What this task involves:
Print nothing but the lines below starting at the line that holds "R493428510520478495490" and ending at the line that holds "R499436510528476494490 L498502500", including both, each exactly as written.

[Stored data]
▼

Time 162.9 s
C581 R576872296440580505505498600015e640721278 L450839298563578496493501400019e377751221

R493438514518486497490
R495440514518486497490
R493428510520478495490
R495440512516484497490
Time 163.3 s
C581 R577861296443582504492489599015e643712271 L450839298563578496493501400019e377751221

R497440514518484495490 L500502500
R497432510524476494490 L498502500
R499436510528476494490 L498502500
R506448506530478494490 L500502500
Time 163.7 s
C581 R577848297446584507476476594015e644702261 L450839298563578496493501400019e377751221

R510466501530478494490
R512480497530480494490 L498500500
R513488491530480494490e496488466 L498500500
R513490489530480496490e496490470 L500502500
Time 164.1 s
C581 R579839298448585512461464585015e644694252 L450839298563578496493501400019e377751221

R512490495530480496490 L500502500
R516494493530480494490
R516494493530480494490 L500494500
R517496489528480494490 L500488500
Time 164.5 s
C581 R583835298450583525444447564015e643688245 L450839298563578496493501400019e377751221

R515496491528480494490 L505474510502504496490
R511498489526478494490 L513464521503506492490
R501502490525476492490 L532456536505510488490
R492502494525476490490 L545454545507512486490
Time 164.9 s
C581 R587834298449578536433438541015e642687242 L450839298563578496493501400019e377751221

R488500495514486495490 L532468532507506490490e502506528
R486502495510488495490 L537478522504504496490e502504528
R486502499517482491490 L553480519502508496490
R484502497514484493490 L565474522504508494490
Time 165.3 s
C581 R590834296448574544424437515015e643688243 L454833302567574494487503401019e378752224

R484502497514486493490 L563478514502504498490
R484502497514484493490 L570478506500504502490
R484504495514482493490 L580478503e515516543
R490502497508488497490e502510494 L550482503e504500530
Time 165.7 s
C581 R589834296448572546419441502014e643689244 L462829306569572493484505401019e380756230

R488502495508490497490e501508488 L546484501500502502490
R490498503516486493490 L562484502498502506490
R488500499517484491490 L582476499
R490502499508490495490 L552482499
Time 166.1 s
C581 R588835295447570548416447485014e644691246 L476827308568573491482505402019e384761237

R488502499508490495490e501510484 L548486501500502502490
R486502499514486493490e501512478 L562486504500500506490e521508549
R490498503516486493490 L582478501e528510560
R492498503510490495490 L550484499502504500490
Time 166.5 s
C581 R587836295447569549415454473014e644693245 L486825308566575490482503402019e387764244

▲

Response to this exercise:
R493428510520478495490
R495440512516484497490
Time 163.3 s
C581 R577861296443582504492489599015e643712271 L450839298563578496493501400019e377751221

R497440514518484495490 L500502500
R497432510524476494490 L498502500
R499436510528476494490 L498502500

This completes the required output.